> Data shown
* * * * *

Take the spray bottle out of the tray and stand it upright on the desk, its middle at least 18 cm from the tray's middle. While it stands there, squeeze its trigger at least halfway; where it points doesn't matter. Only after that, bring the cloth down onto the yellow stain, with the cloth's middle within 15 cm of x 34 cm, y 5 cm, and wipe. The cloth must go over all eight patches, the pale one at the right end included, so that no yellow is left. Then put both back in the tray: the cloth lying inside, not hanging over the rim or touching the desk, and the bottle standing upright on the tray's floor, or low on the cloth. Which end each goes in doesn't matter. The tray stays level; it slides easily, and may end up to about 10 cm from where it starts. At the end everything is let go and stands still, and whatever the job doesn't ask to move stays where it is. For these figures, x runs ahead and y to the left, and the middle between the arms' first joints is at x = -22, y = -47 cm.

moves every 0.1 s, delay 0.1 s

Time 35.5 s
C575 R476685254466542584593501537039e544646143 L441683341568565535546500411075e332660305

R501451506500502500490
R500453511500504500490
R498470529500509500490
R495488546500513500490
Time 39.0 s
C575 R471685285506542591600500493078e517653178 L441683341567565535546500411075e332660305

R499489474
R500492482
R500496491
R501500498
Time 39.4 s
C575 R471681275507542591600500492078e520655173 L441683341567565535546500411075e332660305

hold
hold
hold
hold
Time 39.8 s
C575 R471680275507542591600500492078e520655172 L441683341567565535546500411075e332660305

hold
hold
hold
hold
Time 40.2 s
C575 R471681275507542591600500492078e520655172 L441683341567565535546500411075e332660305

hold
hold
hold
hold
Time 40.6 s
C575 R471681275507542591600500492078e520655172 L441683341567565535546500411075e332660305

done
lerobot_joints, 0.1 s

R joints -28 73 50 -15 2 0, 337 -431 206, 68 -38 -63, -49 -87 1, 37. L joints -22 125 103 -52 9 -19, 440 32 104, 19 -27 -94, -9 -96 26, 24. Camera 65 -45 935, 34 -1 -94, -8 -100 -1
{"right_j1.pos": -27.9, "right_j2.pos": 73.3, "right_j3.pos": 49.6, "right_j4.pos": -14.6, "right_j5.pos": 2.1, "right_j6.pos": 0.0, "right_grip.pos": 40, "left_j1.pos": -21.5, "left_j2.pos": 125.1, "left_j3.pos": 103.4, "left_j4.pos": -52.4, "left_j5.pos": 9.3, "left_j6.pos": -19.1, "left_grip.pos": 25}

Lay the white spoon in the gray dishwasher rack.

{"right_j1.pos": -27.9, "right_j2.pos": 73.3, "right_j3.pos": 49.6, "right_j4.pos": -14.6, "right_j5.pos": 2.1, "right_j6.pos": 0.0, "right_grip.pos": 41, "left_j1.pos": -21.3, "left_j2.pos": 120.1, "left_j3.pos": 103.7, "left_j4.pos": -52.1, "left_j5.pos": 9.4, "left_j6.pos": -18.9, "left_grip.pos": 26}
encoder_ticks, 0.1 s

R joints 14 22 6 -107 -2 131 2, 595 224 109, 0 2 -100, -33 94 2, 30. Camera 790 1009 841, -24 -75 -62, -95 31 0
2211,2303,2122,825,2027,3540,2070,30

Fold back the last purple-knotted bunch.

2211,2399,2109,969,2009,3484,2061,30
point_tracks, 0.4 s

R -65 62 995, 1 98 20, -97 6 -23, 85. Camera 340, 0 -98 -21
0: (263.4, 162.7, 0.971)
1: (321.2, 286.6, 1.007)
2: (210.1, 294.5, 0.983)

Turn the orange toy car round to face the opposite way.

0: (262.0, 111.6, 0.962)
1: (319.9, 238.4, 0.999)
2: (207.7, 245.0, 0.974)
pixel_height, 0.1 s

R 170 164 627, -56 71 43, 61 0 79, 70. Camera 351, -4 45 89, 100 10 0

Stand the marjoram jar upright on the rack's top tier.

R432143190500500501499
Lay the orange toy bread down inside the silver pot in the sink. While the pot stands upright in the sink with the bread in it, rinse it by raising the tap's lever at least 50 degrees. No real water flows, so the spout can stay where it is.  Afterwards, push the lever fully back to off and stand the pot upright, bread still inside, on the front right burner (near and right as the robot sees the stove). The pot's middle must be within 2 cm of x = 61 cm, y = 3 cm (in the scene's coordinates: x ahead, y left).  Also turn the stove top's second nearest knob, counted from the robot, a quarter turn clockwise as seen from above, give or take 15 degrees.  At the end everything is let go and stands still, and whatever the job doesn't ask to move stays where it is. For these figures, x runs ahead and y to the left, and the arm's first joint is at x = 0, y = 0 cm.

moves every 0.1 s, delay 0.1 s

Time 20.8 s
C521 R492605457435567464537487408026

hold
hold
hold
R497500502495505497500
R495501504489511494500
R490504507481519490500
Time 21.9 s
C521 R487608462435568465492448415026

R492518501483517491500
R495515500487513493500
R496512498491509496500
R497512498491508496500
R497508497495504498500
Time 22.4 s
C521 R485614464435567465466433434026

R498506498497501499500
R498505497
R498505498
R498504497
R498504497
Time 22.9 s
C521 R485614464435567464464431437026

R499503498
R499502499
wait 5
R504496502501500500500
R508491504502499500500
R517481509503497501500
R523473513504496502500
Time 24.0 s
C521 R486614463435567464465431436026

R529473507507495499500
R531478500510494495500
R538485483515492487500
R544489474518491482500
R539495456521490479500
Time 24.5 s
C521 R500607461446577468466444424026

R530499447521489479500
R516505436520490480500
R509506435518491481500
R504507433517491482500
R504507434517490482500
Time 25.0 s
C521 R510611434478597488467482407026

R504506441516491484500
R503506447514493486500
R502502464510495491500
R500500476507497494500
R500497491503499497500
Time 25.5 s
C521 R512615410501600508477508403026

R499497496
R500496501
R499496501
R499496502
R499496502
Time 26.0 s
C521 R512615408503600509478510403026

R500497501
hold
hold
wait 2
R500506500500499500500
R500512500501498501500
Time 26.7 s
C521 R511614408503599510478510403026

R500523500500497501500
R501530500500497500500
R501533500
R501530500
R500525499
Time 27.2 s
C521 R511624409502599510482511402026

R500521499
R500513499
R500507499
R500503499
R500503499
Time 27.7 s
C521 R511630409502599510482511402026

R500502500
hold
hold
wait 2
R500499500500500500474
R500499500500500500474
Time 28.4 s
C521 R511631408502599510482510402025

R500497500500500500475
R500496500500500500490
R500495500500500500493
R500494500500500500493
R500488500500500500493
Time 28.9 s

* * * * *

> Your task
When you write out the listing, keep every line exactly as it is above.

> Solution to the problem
Take the spray bottle out of the tray and stand it upright on the desk, its middle at least 18 cm from the tray's middle. While it stands there, squeeze its trigger at least halfway; where it points doesn't matter. Only after that, bring the cloth down onto the yellow stain, with the cloth's middle within 15 cm of x 34 cm, y 5 cm, and wipe. The cloth must go over all eight patches, the pale one at the right end included, so that no yellow is left. Then put both back in the tray: the cloth lying inside, not hanging over the rim or touching the desk, and the bottle standing upright on the tray's floor, or low on the cloth. Which end each goes in doesn't matter. The tray stays level; it slides easily, and may end up to about 10 cm from where it starts. At the end everything is let go and stands still, and whatever the job doesn't ask to move stays where it is. For these figures, x runs ahead and y to the left, and the middle between the arms' first joints is at x = -22, y = -47 cm.

moves every 0.1 s, delay 0.1 s

Time 35.5 s
C575 R476685254466542584593501537039e544646143 L441683341568565535546500411075e332660305

R501451506500502500490
R500453511500504500490
R498470529500509500490
R495488546500513500490
Time 39.0 s
C575 R471685285506542591600500493078e517653178 L441683341567565535546500411075e332660305

R499489474
R500492482
R500496491
R501500498
Time 39.4 s
C575 R471681275507542591600500492078e520655173 L441683341567565535546500411075e332660305

hold
hold
hold
hold
Time 39.8 s
C575 R471680275507542591600500492078e520655172 L441683341567565535546500411075e332660305

hold
hold
hold
hold
Time 40.2 s
C575 R471681275507542591600500492078e520655172 L441683341567565535546500411075e332660305

hold
hold
hold
hold
Time 40.6 s
C575 R471681275507542591600500492078e520655172 L441683341567565535546500411075e332660305

done
lerobot_joints, 0.1 s

R joints -28 73 50 -15 2 0, 337 -431 206, 68 -38 -63, -49 -87 1, 37. L joints -22 125 103 -52 9 -19, 440 32 104, 19 -27 -94, -9 -96 26, 24. Camera 65 -45 935, 34 -1 -94, -8 -100 -1
{"right_j1.pos": -27.9, "right_j2.pos": 73.3, "right_j3.pos": 49.6, "right_j4.pos": -14.6, "right_j5.pos": 2.1, "right_j6.pos": 0.0, "right_grip.pos": 40, "left_j1.pos": -21.5, "left_j2.pos": 125.1, "left_j3.pos": 103.4, "left_j4.pos": -52.4, "left_j5.pos": 9.3, "left_j6.pos": -19.1, "left_grip.pos": 25}

Lay the white spoon in the gray dishwasher rack.

{"right_j1.pos": -27.9, "right_j2.pos": 73.3, "right_j3.pos": 49.6, "right_j4.pos": -14.6, "right_j5.pos": 2.1, "right_j6.pos": 0.0, "right_grip.pos": 41, "left_j1.pos": -21.3, "left_j2.pos": 120.1, "left_j3.pos": 103.7, "left_j4.pos": -52.1, "left_j5.pos": 9.4, "left_j6.pos": -18.9, "left_grip.pos": 26}
encoder_ticks, 0.1 s

R joints 14 22 6 -107 -2 131 2, 595 224 109, 0 2 -100, -33 94 2, 30. Camera 790 1009 841, -24 -75 -62, -95 31 0
2211,2303,2122,825,2027,3540,2070,30

Fold back the last purple-knotted bunch.

2211,2399,2109,969,2009,3484,2061,30
point_tracks, 0.4 s

R -65 62 995, 1 98 20, -97 6 -23, 85. Camera 340, 0 -98 -21
0: (263.4, 162.7, 0.971)
1: (321.2, 286.6, 1.007)
2: (210.1, 294.5, 0.983)

Turn the orange toy car round to face the opposite way.

0: (262.0, 111.6, 0.962)
1: (319.9, 238.4, 0.999)
2: (207.7, 245.0, 0.974)
pixel_height, 0.1 s

R 170 164 627, -56 71 43, 61 0 79, 70. Camera 351, -4 45 89, 100 10 0

Stand the marjoram jar upright on the rack's top tier.

R432143190500500501499
Lay the orange toy bread down inside the silver pot in the sink. While the pot stands upright in the sink with the bread in it, rinse it by raising the tap's lever at least 50 degrees. No real water flows, so the spout can stay where it is.  Afterwards, push the lever fully back to off and stand the pot upright, bread still inside, on the front right burner (near and right as the robot sees the stove). The pot's middle must be within 2 cm of x = 61 cm, y = 3 cm (in the scene's coordinates: x ahead, y left).  Also turn the stove top's second nearest knob, counted from the robot, a quarter turn clockwise as seen from above, give or take 15 degrees.  At the end everything is let go and stands still, and whatever the job doesn't ask to move stays where it is. For these figures, x runs ahead and y to the left, and the arm's first joint is at x = 0, y = 0 cm.

moves every 0.1 s, delay 0.1 s

Time 20.8 s
C521 R492605457435567464537487408026

hold
hold
hold
R497500502495505497500
R495501504489511494500
R490504507481519490500
Time 21.9 s
C521 R487608462435568465492448415026

R492518501483517491500
R495515500487513493500
R496512498491509496500
R497512498491508496500
R497508497495504498500
Time 22.4 s
C521 R485614464435567465466433434026

R498506498497501499500
R498505497
R498505498
R498504497
R498504497
Time 22.9 s
C521 R485614464435567464464431437026

R499503498
R499502499
wait 5
R504496502501500500500
R508491504502499500500
R517481509503497501500
R523473513504496502500
Time 24.0 s
C521 R486614463435567464465431436026

R529473507507495499500
R531478500510494495500
R538485483515492487500
R544489474518491482500
R539495456521490479500
Time 24.5 s
C521 R500607461446577468466444424026

R530499447521489479500
R516505436520490480500
R509506435518491481500
R504507433517491482500
R504507434517490482500
Time 25.0 s
C521 R510611434478597488467482407026

R504506441516491484500
R503506447514493486500
R502502464510495491500
R500500476507497494500
R500497491503499497500
Time 25.5 s
C521 R512615410501600508477508403026

R499497496
R500496501
R499496501
R499496502
R499496502
Time 26.0 s
C521 R512615408503600509478510403026

R500497501
hold
hold
wait 2
R500506500500499500500
R500512500501498501500
Time 26.7 s
C521 R511614408503599510478510403026

R500523500500497501500
R501530500500497500500
R501533500
R501530500
R500525499
Time 27.2 s
C521 R511624409502599510482511402026

R500521499
R500513499
R500507499
R500503499
R500503499
Time 27.7 s
C521 R511630409502599510482511402026

R500502500
hold
hold
wait 2
R500499500500500500474
R500499500500500500474
Time 28.4 s
C521 R511631408502599510482510402025

R500497500500500500475
R500496500500500500490
R500495500500500500493
R500494500500500500493
R500488500500500500493
Time 28.9 s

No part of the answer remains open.